Dogecoin (DOGE) faced a strong selling pressure two days ago on October 9. As a result, there were changes in prices and signs reminiscent of June for investors. This situation also reflected the power loss experienced by the bulls and was not considered a positive sign for investors looking to make long-term investments in Dogecoin.
Due to the volatile market conditions and the war-like atmosphere, a strong bearish sentiment seems to have formed in the market. With this sentiment, a breakthrough can occur in the price support zone. As a result, investors trading on a daily basis may seek opportunities in short positions.
The area indicated by the red box points to an important point. This red box indicates the boundaries of the 4-hour bullish order block located in the $0.06 region. The movement in price on Monday resulted in a breakthrough below this zone. As a result, potential price movements regarding the future of DOGE also emerged.

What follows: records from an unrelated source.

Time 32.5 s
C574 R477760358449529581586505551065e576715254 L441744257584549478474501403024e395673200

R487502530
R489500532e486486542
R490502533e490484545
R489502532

The price rally at the end of September brought a series of Fibonacci retracement levels (pale yellow). This price movement brought along a process in which the price continued from $0.0593 to $0.0642 before the start of the retracement movement.
As a result, traders can consider short positions after a possible rejection and retest from the resistance zone ahead of the decline. The Relative Strength Index (RSI), closely monitored by investors, also reflected a clear downward momentum. In addition, On-Balance Volume (OBV) was also in a downward trend in October.

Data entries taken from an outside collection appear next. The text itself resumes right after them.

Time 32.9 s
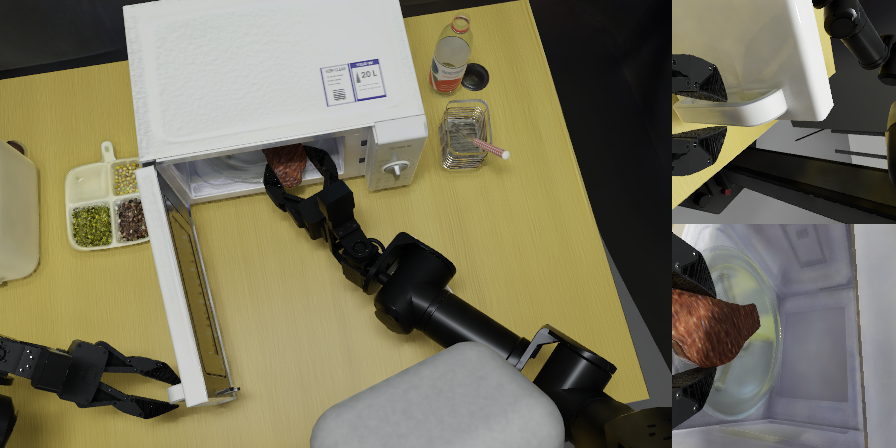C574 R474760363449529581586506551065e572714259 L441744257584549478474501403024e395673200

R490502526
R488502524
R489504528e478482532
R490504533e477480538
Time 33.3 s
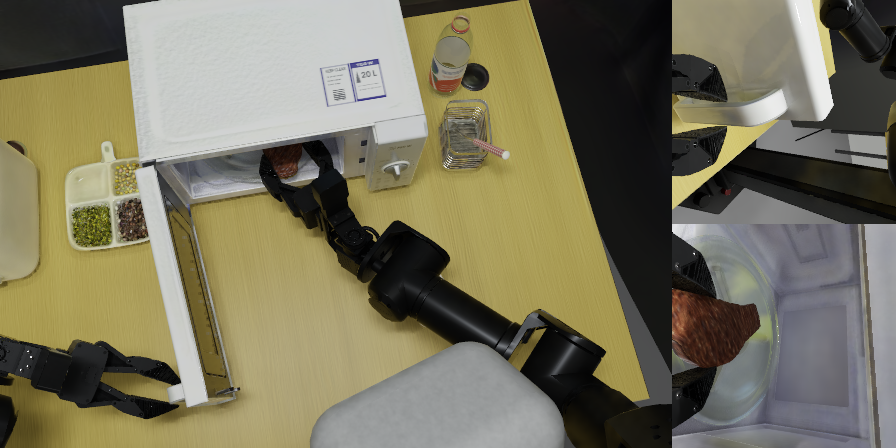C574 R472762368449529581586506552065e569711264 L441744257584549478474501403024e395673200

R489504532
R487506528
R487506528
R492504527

Cumulative Volume Delta (CVD) remained in a sideways trend between October 5 and October 9 when price movements occurred. It started to decline after October 9, Monday. This price decline also showed parallelism with Bitcoin‘s (BTC) movement. During the same period, the price of Bitcoin dropped to $27,400.
The Open Interest (OI) chart also showed a downward trend. Decreases in open interest generally indicate potential declines in futures. Therefore, larger losses in Dogecoin may be seen in the market in the coming days.